Several limitations associated with the present study warrant mention. First, there was an evaluation limit for gingival pigmentation. Hedin’s classification, which is the gold standard for analyzing gingival pigmentation, evaluates pigmentation on a scale of 0 to 4 in a subjective manner, and it is not a quantitative evaluation [12]. In contrast, GMR is a quantitative method of analyzing the gingival pigmentation that uses common logistics [18]. However, GMR requires a longer analysis time than Hedin’s classification on a per capita basis. Therefore, a more refined method is yet needed. Second, information on the smoking amount was limited, and we were unable to determine the smoking index because subjects were unclear about the number of cigarettes smoked per day. However, there have been reports that gingival pigmentation has no relationship with the number of cigarettes smoked per day [26]. We therefore feel that this limitation does not deny our outcome.

This study found that younger patients showed more significant smoking gingival pigmentation than older ones. This result is very important for clinical practice. While the smoking rate is decreasing in developed countries year over year [27], the rate of young smokers has been on the rise for the past several years in some countries [28]. In addition, smoking in young people is associated with not only concerns for their own health but also that of potential children [2,3,4,5]. Therefore, antismoking education is a very important and pressing issue. In the dental field, describing the effects of smoking on gingival pigmentation is effective in educating patients on smoking cessation. Our findings may therefore expand anti-smoking education to include pointing out the effects of smoking on gingival pigmentation.

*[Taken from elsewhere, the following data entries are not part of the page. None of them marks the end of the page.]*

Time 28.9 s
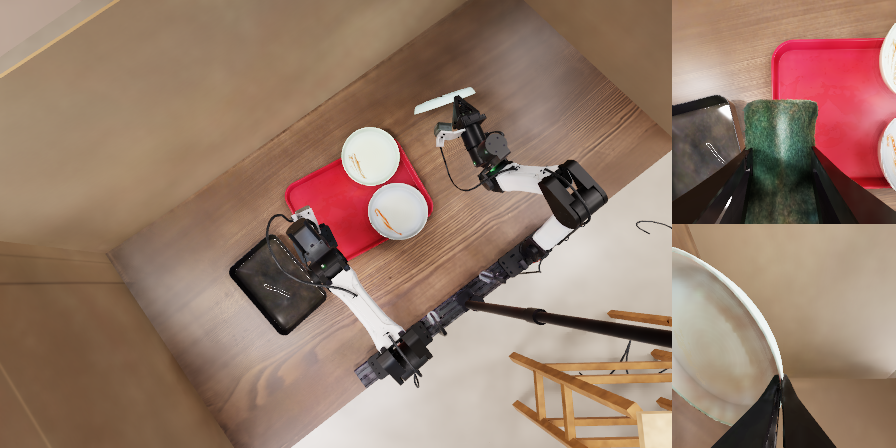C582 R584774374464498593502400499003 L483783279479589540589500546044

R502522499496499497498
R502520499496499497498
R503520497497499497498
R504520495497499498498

In addition, all age groups among former smokers showed less gingival pigmentation than the current smokers (Figure 4). However, current smokers also had decreased gingival pigmentation. The cause of decrease in the current smoker group was thought to be the quantity of smoking. Araki et al. reported that the prevalence of gingival pigmentation was significantly higher in smokers who smoked more than 10 cigarettes per day [29]. Additionally, the absence of oral pigmentation was recognized in a patient who initially smoked four cheroots per day but reduced the amount to one cheroot per day for nine years [14]. Taken together, these findings suggest that the quantity of smoking reduction might lead to a reduction in gingival pigmentation.

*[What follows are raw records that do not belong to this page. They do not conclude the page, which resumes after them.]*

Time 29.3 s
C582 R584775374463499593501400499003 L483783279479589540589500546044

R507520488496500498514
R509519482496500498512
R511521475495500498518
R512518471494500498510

In order to further clarify the effects of smoking on gingival pigmentation, it is important to conduct long-term follow-up examinations of the gingival pigmentation. In the present study, the mean follow-up period was 4.15 years, which was relatively short; 5 or 10 years’ follow-up may be better. Furthermore, increasing the number of subjects might better depict the effects of smoking cessation in the short term. Regardless, it is important to conduct further research in order to ensure that smoking cessation education has a sound scientific basis.

5. Conclusions

The present findings suggested an age-related difference in the smoking-induced gingival pigmentation. Gingival pigmentation due to smoking was more significant in younger patients than in older ones, and the reduction in the gingival pigmentation by smoking cessation was less marked in younger patients than in older ones. Therefore, anti-smoking programs should strongly target younger generations.